Think Past Internal Boundaries to Justify IT ProjectsYou can use ITIL v3 thinking to evaluate IT projects in a flat budget world, writes ITSM Watch columnist Hank Marquis of Enterprise Management Associates.
In a flat budget world how does one justify IT projects and validate claims of return on investment (ROI) and value? IT purchasers are not only requesting ROI justification, they are demanding it. IT project sponsors must validate their proposals in precise and measurable ways.
New EMA research seems to validate the word on the street about IT budgets in 2008-2009. A survey carried out in February 2008 showed that 37% of IT budgets increased, 37% decreased, and the balance were unchanged. 37% - 37% + 0% = 0%. Put another way, the IT budget world is flat.
Making decisions is a measure of risk and reward. We know the investment. We think we know the rewards. Industry statistics peg the IT project failure rate at around 70%, and while the costs to the industry are staggering, worse is the poor reputation we in IT have with the money people.
Basing service value primarily on desired business outcomes is the message of ITIL v3. Further, using risk to (evaluate) those business outcomes is probably the most effective way to get business' attention, as well. Measuring service value by risk is a wonderfully clarifying process because it quickly shows whether a project is justified. A secondary benefit is that virtually every business manager got their position by making sound risk vs. reward decisions so it enhances business/IT alignment.
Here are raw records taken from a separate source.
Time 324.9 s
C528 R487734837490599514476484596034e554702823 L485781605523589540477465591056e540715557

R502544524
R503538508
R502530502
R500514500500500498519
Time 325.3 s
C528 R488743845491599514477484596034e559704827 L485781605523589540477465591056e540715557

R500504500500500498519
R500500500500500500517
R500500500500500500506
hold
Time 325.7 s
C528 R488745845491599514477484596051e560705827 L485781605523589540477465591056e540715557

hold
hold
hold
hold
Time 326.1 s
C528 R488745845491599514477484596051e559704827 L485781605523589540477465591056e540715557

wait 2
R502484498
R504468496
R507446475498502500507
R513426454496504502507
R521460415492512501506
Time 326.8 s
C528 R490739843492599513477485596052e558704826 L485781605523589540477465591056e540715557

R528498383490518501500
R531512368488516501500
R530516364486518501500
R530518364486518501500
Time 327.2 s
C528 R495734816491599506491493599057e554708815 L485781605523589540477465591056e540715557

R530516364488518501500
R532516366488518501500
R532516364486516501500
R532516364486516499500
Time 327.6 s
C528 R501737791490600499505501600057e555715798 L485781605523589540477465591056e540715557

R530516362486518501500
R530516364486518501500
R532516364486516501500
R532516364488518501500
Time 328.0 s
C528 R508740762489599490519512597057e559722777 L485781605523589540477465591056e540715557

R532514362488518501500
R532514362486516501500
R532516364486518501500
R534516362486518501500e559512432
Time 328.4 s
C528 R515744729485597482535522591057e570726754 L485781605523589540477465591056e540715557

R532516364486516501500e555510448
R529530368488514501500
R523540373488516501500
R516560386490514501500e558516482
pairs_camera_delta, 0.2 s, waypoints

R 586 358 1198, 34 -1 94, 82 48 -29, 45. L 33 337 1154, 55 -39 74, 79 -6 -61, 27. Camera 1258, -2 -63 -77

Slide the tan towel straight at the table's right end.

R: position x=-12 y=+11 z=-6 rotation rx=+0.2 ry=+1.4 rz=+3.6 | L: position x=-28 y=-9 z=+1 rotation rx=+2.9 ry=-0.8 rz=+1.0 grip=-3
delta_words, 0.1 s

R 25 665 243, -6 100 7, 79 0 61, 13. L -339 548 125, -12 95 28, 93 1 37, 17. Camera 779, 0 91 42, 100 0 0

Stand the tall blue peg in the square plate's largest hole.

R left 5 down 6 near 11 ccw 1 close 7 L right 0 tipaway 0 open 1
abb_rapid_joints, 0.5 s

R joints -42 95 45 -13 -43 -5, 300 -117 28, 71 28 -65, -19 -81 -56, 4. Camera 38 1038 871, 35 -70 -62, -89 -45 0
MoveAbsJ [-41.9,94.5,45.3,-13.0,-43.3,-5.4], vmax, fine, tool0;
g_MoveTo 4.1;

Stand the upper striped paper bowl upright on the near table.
IT traditionally does not speak business, and often falls back to techno-babble instead and the ever-present use of 9s to describe IT value and performance. How can one make a business decision based on a statement of uptime? A better way is to transform IT performance into business impact, expressed as quantified risk. However, one can only understand business impact by reaching outside the boundaries of the enterprise and this is uncharted water for most IT managers.
Of primary concern to IT should be the performance of customer and user assets (e.g., end-user, end-customer, enterprise product) because without them there is no way to value a service. Without the context in which the customer (or user) uses the service in support of enterprise objectives it is difficult to define value. Thinking outside the box means we have to understand transaction boundaries.
A Concrete Example
Here is an example. Imagine you work for Colorado Concrete Company, CoCoCo. Your business is making and delivering concrete. The sole reason for any employee of CoCoCo is to sell, service or support end-customers and end-users consuming the product of the enterprise. Now lets think about how to value a new project at CoCoCo, an IT service, say, a new radio dispatch system. How might you approach justification of this project?
The classic IT way is to say, Its cheaper than the old system, or, It will be up more often and thus more useful, we will move from three 9s to four 9s.
This is necessary but insufficient to justify a project in todays flat budget reality. Instead, we need to think outside the corporate boundaries of CoCoCo, and think about the end-customers and end-users of our concrete products. This is hard for many in IT. It is common for IT workers to have stilted, simplified or incorrect beliefs about the business in which they work.
Thinking about the end-customers of CoCoCo, one could discover that they are unhappy with the inability to shift deliveries, for example. Following up with the end-customers, we might discover they have chosen to work with other suppliers for this very reason. Further research shows the reason CoCoCo cannot shift deliveries is the lack of ability to know the precise location of the delivery vehiclean unexpected finding, and a source of measurable ROI.